Plusieurs politiques publiques peuvent ainsi être mobilisées pour atteindre les objectifs climatiques. Sébastien Bouvatier poursuit : « Le Plan d’action climat du ministère de l’Agriculture de juin 2021 récapitule comment les différentes politiques publiques conduites par le ministère permettent de se saisir de ces différents leviers pour faire évoluer le visage de l’agriculture et du système alimentaire afin de répondre davantage aux enjeux climatiques : la PAC, les autres politiques environnementales – sur les nitrates, la qualité de l’air, l’économie circulaire… – la politique commerciale, les politiques alimentaires et de réduction du gaspillage ».
Une attente : clarifier les politiques publiques
Céline Imart, agricultrice et porte-parole d’Intercéréales, l’interprofession de la filière céréalière, veut défendre l’action des agriculteurs : « Cette transition, on est déjà dedans », assure-t-elle. « Le changement climatique, on le voit, on le subit. Il y a déjà des pratiques que l’on met en œuvre pour s’adapter au changement climatique : les pratiques d’agroforesterie, le développement de cultures intermédiaires, l’introduction de légumineuses dans la rotation, la lutte contre l’apparition de nouveaux ravageurs… Mais on a besoin d’un accompagnement et d’aides pour valoriser ces filières sur lesquelles on s’engage. »
Céline Imart invite à mettre fin aux « injonctions contradictoires des politiques publiques ». Si l’on souhaite réellement relocaliser l’agriculture, elle souligne l’importance de mettre fin à la multiplication des signatures d’accords de libre-échange et de développer de vrais politiques de soutien à la transition. « On a besoin d’avoir une vision politique claire, des outils de recherche et d’innovation extrêmement forts et d’investissements », résume-t-elle.
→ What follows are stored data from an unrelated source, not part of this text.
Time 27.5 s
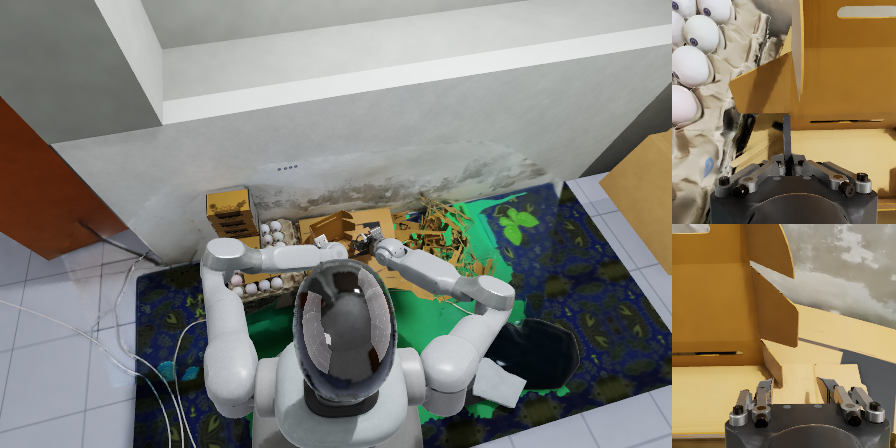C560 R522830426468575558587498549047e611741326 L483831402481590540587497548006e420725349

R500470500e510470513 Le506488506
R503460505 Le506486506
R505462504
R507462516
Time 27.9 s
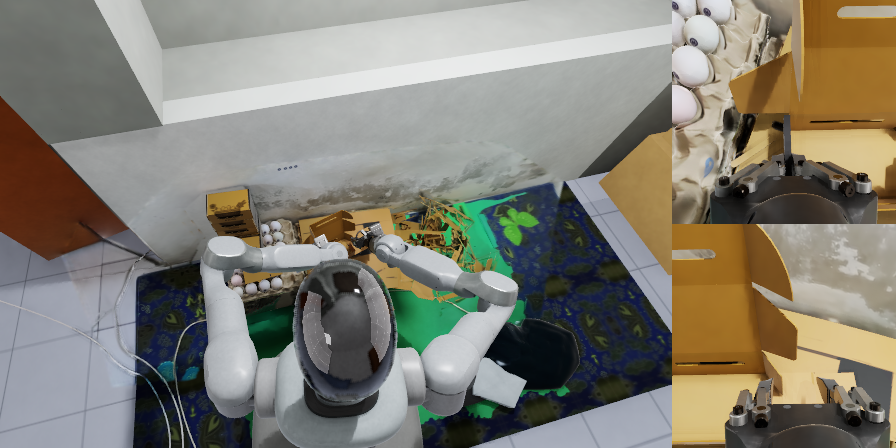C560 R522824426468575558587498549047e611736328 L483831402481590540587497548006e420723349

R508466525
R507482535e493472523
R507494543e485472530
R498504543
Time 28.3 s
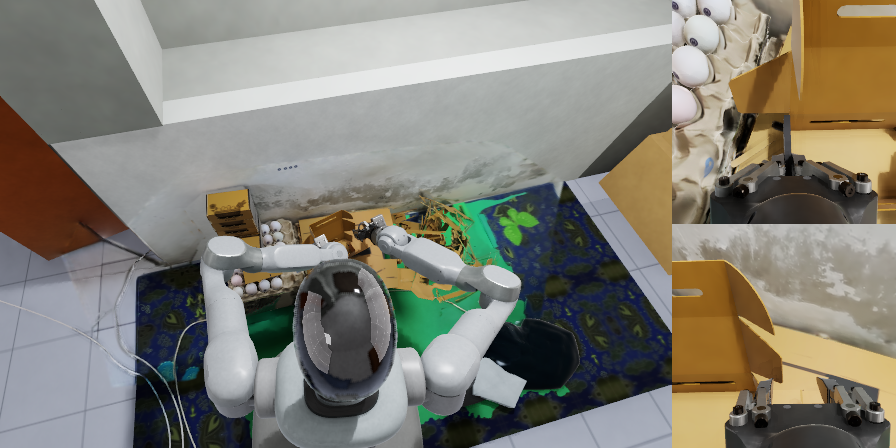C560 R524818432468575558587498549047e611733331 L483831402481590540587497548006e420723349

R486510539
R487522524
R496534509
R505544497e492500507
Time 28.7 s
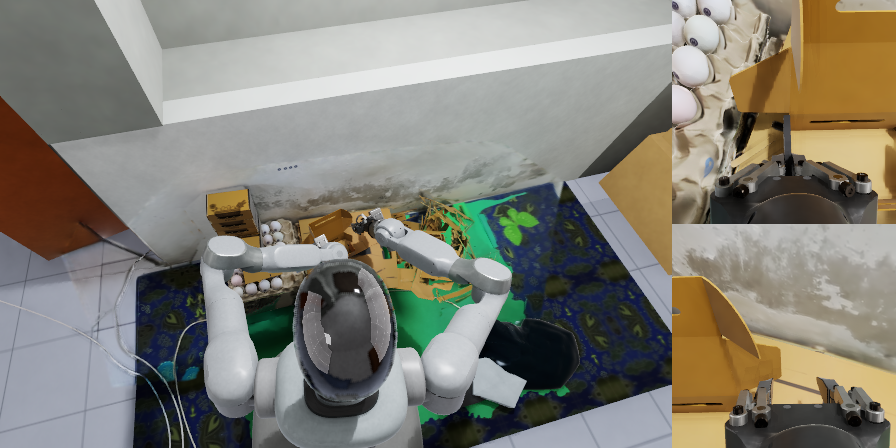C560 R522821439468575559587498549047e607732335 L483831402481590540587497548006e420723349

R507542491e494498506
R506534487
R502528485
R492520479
En particulier, la filière céréalière et oléopro espère beaucoup du label bas-carbone en cours de déploiement pour rémunérer les agriculteurs qui s’engagent dans des pratiques vertueuses afin de capter et stocker davantage de carbone. « La rémunération des services environnementaux rendus, l’agriculteur en a besoin : il en a besoin financièrement sur son exploitation et il en a besoin en tant que source de reconnaissance et de fierté », prévient-elle.